Pentaho Data Integration Cookbook, Second Edition picks up where the first edition left off, by updating the recipes to the latest edition of PDI and diving into new topics such as working with Big Data and cloud sources, and more.
Book review by: David Fombella Pombal (twitter: @pentaho_fan)
Book Title: Pentaho Data Integration Cookbook – Second Edition
Authors: Alex Meadows, Adrián Sergio Pulvirenti, María Carina Roldán
Paperback: 462 pages
I would like to suggest this useful book since it shows us how to take advantage of all the aspects of Kettle through a set of practical recipes organized to find quick solutions to our everyday needs. Although this books covers advanced topics, all recipes are explained step by step in order to help all type of readers.
If you are a software developer, data scientist, or anyone else looking for a tool that will help extract, transform, and load data as well as provide the tools to perform analytics and data cleansing, then this book is for you.
Rating: 9 out of 10
Chapter 1, Working with Databases – 15 recipes
This chapter shows us how to work with relational databases with Kettle.The recipes show us how to create and share database connections, perform typical database functions (select, insert, update, and delete), as well as more advanced tricks such as building and executing queries at ETL runtime. Remember that in Kettle you can connect to MySQL,Oracle, SQL Server, PostgreSQL, db2 …. and nearly all the database engines available.
Chapter 2, Reading and Writing Files – 15 recipes
This topic not only shows us how to read and write files (csv, txt, excel …), but also how to work with semi-structured files, and read data from Amazon Web Services S3 instances.
Chapter 3, Working with Big Data and Cloud Sources – 8 recipes
This third chapter covers how to load and read data from some of the many different NoSQL data sources (MongoDB, HBase, Hadoop …) as well as from Salesforce.com. I would like to remark the importance of this issue of the book due to the importance of Big Data techniques nowadays.
Chapter 4, Manipulating XML Structures – 10 recipes
This topic shows us how to read, write, and validate XML files. Simple and complex XML structures are shown as well as more specialized formats such as RSS feeds. Even an HTML page is generated using XML and XSL transformations. You should read carefully this chapter if you are used to work loading,reading, updating or validating XML files.

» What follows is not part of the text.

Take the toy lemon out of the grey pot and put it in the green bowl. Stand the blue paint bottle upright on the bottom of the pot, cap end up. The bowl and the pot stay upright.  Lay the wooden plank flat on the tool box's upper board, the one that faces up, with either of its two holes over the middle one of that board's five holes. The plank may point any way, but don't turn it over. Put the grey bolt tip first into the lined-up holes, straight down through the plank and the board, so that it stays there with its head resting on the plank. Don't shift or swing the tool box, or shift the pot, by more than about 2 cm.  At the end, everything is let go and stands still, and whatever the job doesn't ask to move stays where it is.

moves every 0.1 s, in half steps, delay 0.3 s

Chapter 5, File Management – 9 recipes
This chapter demonstrates how to copy, move, transfer, and encrypt files and directories. Here you will learn how to get data from remote FTP servers, zip files and encrypt files using OpenPGP standard.

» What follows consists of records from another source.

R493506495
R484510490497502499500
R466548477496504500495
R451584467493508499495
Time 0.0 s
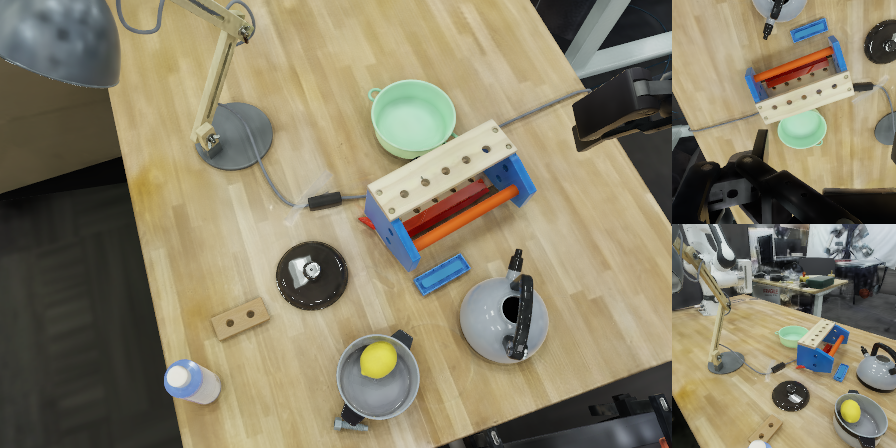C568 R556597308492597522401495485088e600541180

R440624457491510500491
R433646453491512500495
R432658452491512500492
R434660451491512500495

Chapter 6, Looking for Data – 8 recipes
This issue shows you how to search for information through various methods via databases, web services, files, and more. This chapter also shows you how to validate data with Kettle’s built-in validation steps. Besides, in last recipe you will learn how to validate data at runtime.
Chapter 7, Understanding and Optimizing Data Flows – 12 recipes
This chapter details how Kettle moves data through jobs and transformations and how to optimize data flows (Processing jobs in parallel, splitting a stream into 2 or more, comparing streams ….).
Chapter 8, Executing and Re-using Jobs and Transformations – 9 recipes
This chapter shows us how to launch jobs and transformations in various ways through static or dynamic arguments and parameterization. Object-oriented transformations through subtransformations are also explained.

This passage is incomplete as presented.